Kuster previously built another similar company from the ground up, Sparco Inc., in 1983. He eventually sold that company to one of those aforementioned “big guys” Honeywell in 2000 following a health scare. Not finished, Kuster started AquaMotion in 2002 and opened the facility in Warwick in 2013.

As of today, according to their website, you can find a supplier of AquaMotion products as far north as Nunavut, Canada and in every U.S. state except Alabama, including Puerto Rico, the Dominican Republic and the U.S. Virgin Islands.

This is all accomplished with about 15 to 20 employees, all of which Kuster has hired locally, to the delight of the mayor and the governor, who got total access to the entire facility – seeing each individual process of making the pumps, all the way through quality control and testing.

“It’s a great company,” Raimondo said. “It’s built on innovation and they’re hiring all local people; good manufacturing jobs.
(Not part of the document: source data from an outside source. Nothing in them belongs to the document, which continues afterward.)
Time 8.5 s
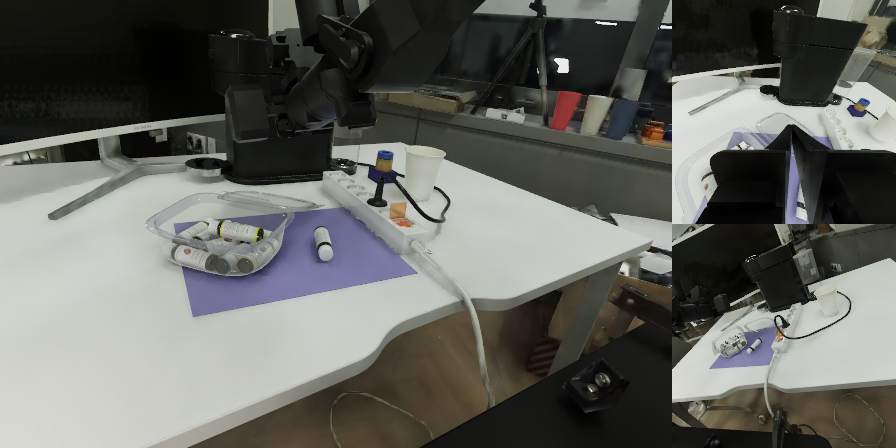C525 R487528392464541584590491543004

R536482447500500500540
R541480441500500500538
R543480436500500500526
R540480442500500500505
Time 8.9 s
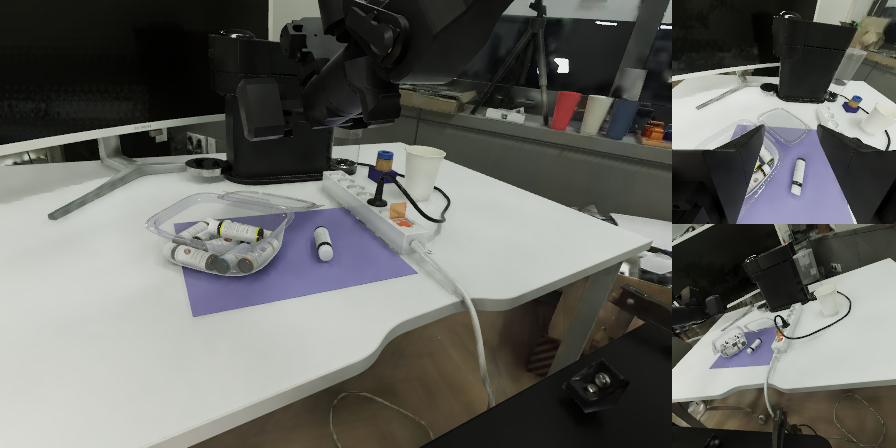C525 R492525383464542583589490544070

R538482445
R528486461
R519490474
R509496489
There’s a certain pride in your job if you spend your day making things. You can see it in talking to all the guys who are making the pumps.”

Raimondo said that her continuing goal is to remove certain regulations to make it easier for manufacturers to operate in the state and establish educational programs to supply small business manufacturers with a ready supply of work-ready talent. She said that some of those programs are already bearing fruit for manufacturers.

“They seem to be hiring as many as we produce,” she said.

Kuster shows no signs of slowing down the Warwick-based operation. He intends to continue growing the business, as was apparent by the warehouse portion of the facility being stocked to the ceiling with product.

It was also apparent there was no shortage of ideas or creative energy flowing through him at any given moment.

“When there’s a little down time around here, I paint,” he said, again with a big smile. At once, the large, artfully detailed paintings around the upstairs conference room and office area – some of scenic buffalo grazing, others of picturesque landscapes – took on a new life. “I painted all these.”